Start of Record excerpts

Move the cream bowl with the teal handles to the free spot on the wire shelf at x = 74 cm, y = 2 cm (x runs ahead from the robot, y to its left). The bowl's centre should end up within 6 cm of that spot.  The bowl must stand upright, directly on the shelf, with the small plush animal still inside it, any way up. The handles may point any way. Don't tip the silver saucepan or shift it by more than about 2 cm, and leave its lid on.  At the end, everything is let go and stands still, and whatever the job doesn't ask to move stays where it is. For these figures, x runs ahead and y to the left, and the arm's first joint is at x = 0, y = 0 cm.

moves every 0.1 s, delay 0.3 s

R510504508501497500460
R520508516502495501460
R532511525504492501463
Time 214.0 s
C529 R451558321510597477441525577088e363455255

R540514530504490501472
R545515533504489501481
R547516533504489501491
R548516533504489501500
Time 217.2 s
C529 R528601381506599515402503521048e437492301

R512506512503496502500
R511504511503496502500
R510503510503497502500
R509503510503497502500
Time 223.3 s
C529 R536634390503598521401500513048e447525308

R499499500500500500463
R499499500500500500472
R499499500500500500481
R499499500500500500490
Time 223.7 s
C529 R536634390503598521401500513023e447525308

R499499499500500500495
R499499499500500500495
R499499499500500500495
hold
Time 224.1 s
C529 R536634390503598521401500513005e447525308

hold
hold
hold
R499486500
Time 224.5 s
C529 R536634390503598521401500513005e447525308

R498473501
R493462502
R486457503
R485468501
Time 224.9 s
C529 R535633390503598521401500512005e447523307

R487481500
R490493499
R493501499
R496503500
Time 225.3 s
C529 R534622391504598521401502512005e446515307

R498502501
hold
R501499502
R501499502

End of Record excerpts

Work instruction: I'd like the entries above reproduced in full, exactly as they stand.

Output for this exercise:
Move the cream bowl with the teal handles to the free spot on the wire shelf at x = 74 cm, y = 2 cm (x runs ahead from the robot, y to its left). The bowl's centre should end up within 6 cm of that spot.  The bowl must stand upright, directly on the shelf, with the small plush animal still inside it, any way up. The handles may point any way. Don't tip the silver saucepan or shift it by more than about 2 cm, and leave its lid on.  At the end, everything is let go and stands still, and whatever the job doesn't ask to move stays where it is. For these figures, x runs ahead and y to the left, and the arm's first joint is at x = 0, y = 0 cm.

moves every 0.1 s, delay 0.3 s

R510504508501497500460
R520508516502495501460
R532511525504492501463
Time 214.0 s
C529 R451558321510597477441525577088e363455255

R540514530504490501472
R545515533504489501481
R547516533504489501491
R548516533504489501500
Time 217.2 s
C529 R528601381506599515402503521048e437492301

R512506512503496502500
R511504511503496502500
R510503510503497502500
R509503510503497502500
Time 223.3 s
C529 R536634390503598521401500513048e447525308

R499499500500500500463
R499499500500500500472
R499499500500500500481
R499499500500500500490
Time 223.7 s
C529 R536634390503598521401500513023e447525308

R499499499500500500495
R499499499500500500495
R499499499500500500495
hold
Time 224.1 s
C529 R536634390503598521401500513005e447525308

hold
hold
hold
R499486500
Time 224.5 s
C529 R536634390503598521401500513005e447525308

R498473501
R493462502
R486457503
R485468501
Time 224.9 s
C529 R535633390503598521401500512005e447523307

R487481500
R490493499
R493501499
R496503500
Time 225.3 s
C529 R534622391504598521401502512005e446515307

R498502501
hold
R501499502
R501499502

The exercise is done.